We see inflation in the 2%-4% range over the next 2-4 yrs.
US inflation has averaged 3% in the past 100 ys, 2% in the 2010s, and 1% in Y 2020 under President Trump (45), but it has been annualizing at 8% so far in Y 2021 under Mr. Biden.
Global stocks held a record highs hrs ahead of the reading of May core PCE (personal consumption expenditures index), an inflation gauge tracked closely by the Fed. The gauge is estimated to rise 3.4% Y-Y.
Fed Chairman Powell vowed on Tuesday not to raise interest rates too quickly based only on the fear of coming inflation. The comments were seen as a move to soothe investor nerves after a perceived hawkish monetary policy meeting last wk suggested officials believed interest rates would rise as soon as Y 2023, a yr earlier than anticipated.

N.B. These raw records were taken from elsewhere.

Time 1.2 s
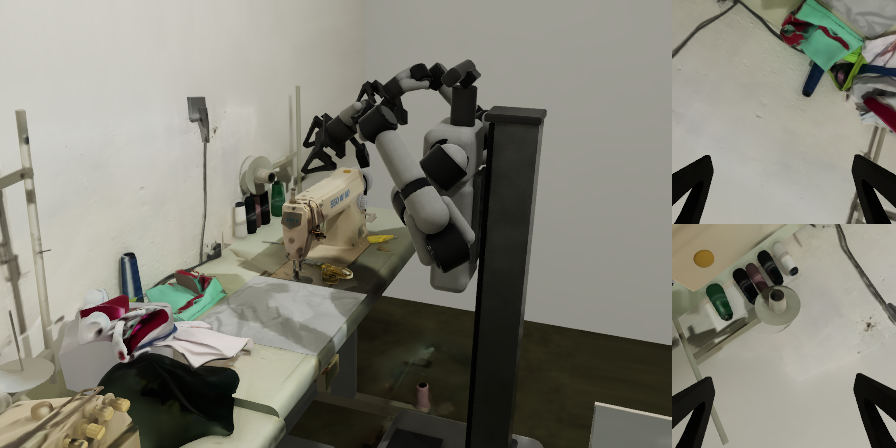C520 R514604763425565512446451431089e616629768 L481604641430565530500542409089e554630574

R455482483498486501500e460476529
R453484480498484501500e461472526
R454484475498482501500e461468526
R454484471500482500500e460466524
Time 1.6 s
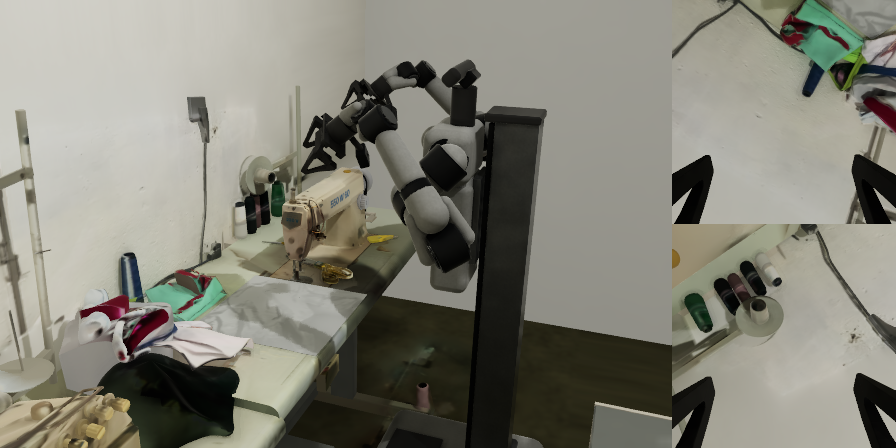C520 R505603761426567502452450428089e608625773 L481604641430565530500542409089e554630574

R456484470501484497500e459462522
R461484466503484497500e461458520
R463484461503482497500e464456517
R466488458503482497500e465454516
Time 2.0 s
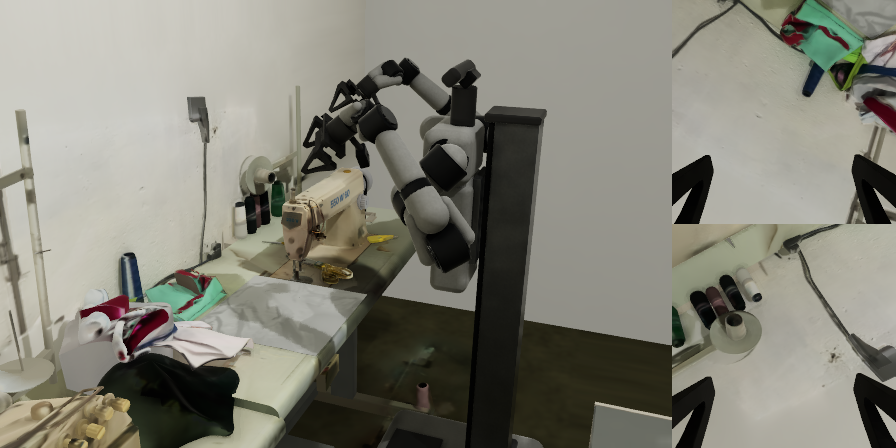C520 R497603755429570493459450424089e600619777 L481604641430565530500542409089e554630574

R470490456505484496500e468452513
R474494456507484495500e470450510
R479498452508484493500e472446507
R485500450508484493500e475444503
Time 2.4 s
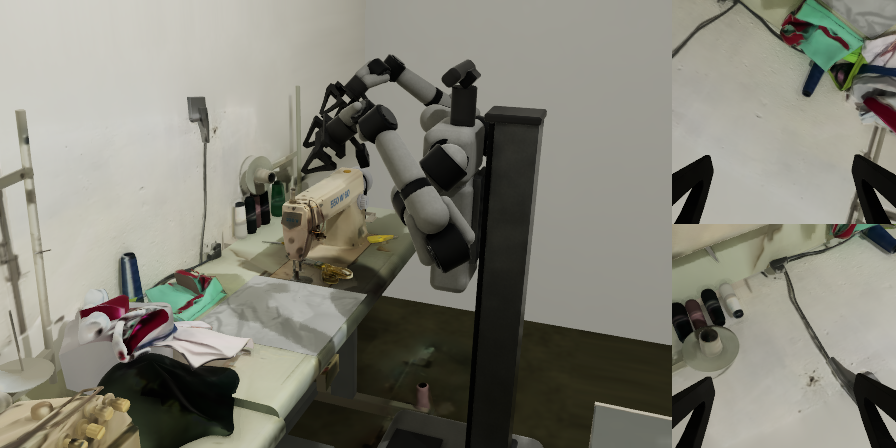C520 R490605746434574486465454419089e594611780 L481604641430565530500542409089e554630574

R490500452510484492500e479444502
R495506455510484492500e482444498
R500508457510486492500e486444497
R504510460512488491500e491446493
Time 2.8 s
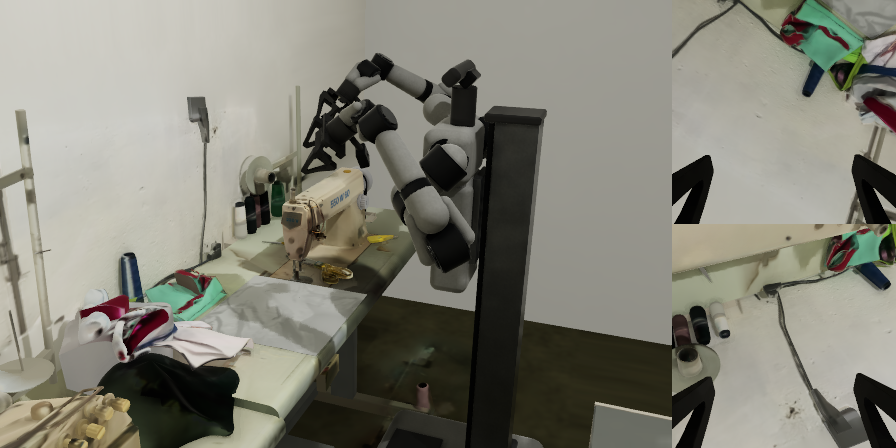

Clients are heavily invested in equities, with cash allocations well below long-term averages at 11.2%.
In the wk to Wednesday, investors pumped $7-B into equities and $9.9-B into bond funds, while pulling 53.5-B from cash funds.
Within stockss, emerging market funds saw outflows of $1.6-M the most since September 2020.

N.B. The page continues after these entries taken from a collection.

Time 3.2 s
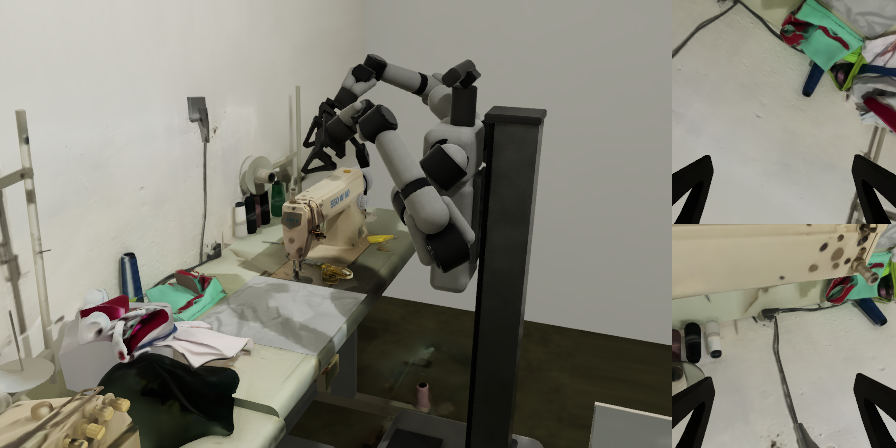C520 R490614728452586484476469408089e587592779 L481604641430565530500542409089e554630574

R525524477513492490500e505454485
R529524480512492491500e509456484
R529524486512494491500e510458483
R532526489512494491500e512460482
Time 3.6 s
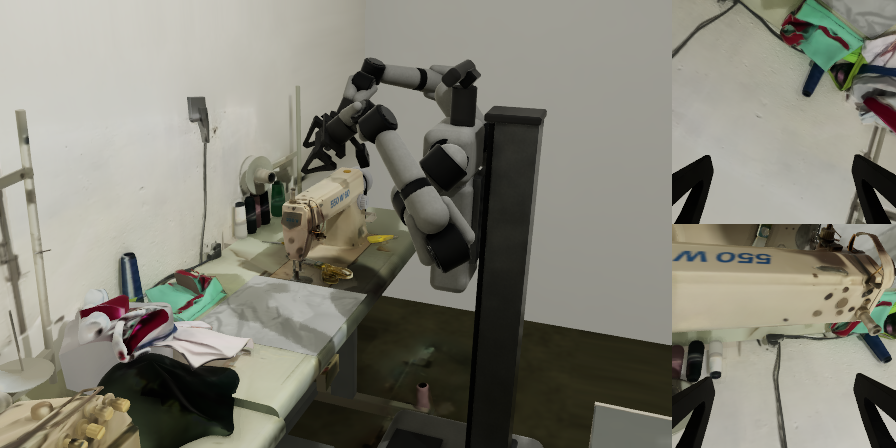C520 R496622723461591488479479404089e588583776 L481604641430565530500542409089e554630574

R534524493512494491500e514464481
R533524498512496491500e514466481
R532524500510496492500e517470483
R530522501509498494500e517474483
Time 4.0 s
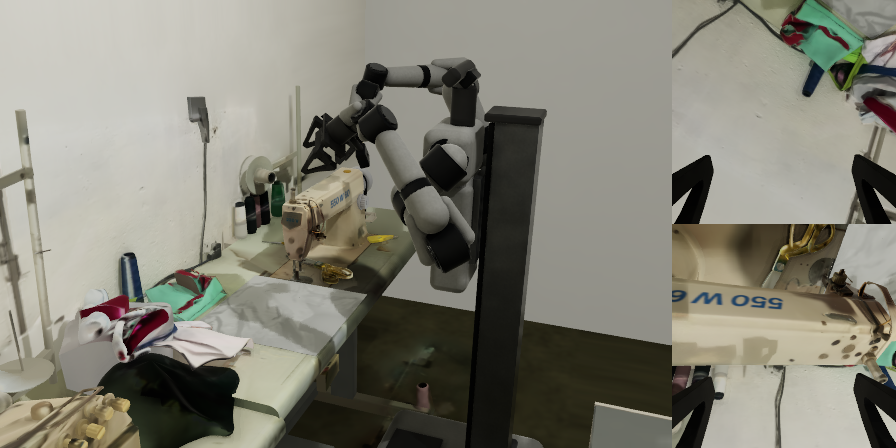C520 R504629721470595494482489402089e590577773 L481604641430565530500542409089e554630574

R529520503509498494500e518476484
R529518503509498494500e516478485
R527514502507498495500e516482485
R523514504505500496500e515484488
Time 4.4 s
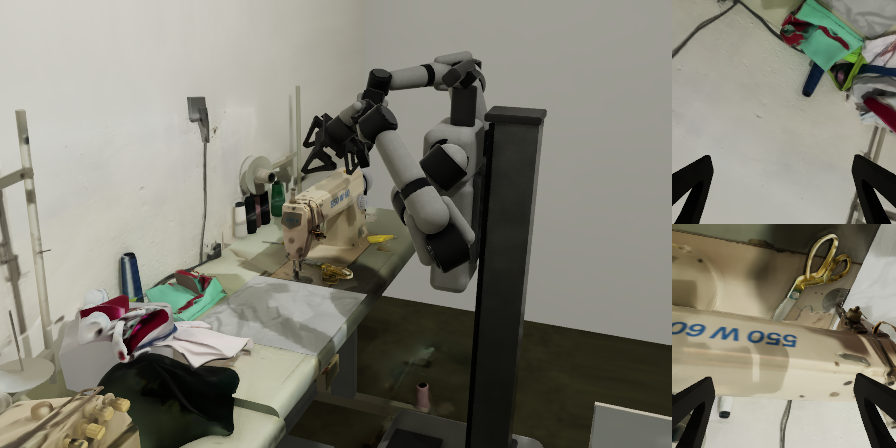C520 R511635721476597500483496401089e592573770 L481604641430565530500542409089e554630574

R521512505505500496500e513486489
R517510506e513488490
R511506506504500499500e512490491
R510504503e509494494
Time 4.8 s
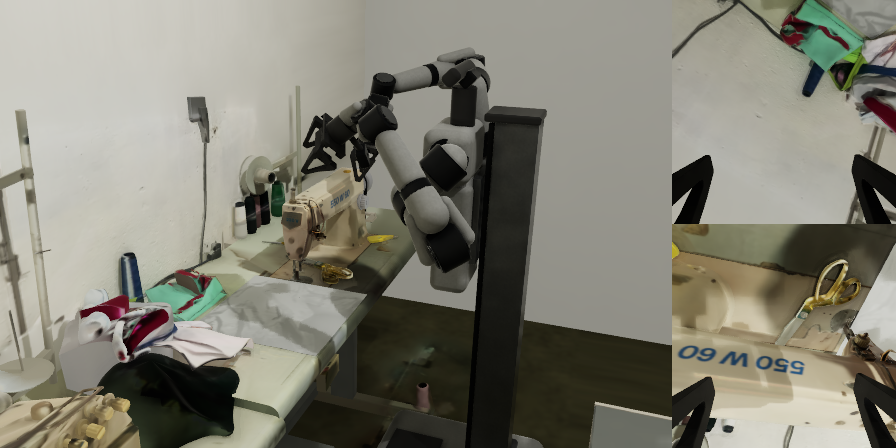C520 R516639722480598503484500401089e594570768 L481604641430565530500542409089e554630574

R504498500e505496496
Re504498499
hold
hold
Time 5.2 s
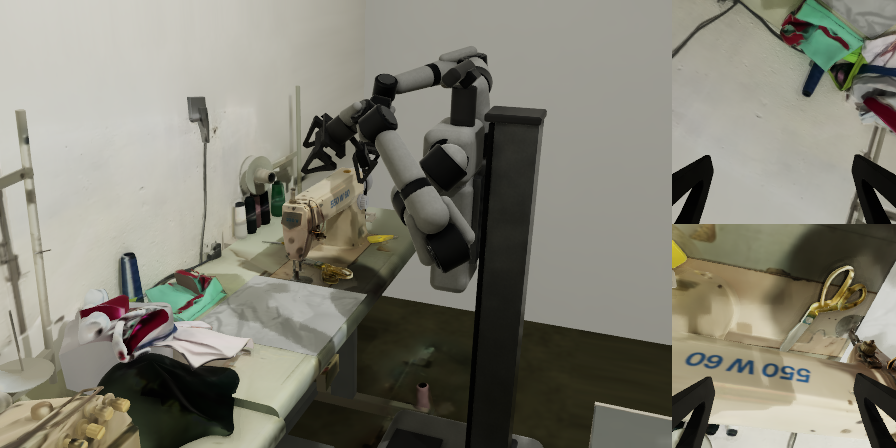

As 1-H of Y 2021 draws to close higher inflation, hawkish central banks and weaker growth are the Key themes to focus on in 2-H.
Stocks finished up Friday, and the S&P 500 index closed out its best wk since February. Only last wk it had its worst week since February on concerns about inflation.
The S&P 500 index closed up 14.21 pts, or 0.3%, at 4,280.70.
Have a positive weekend, Keep the Faith!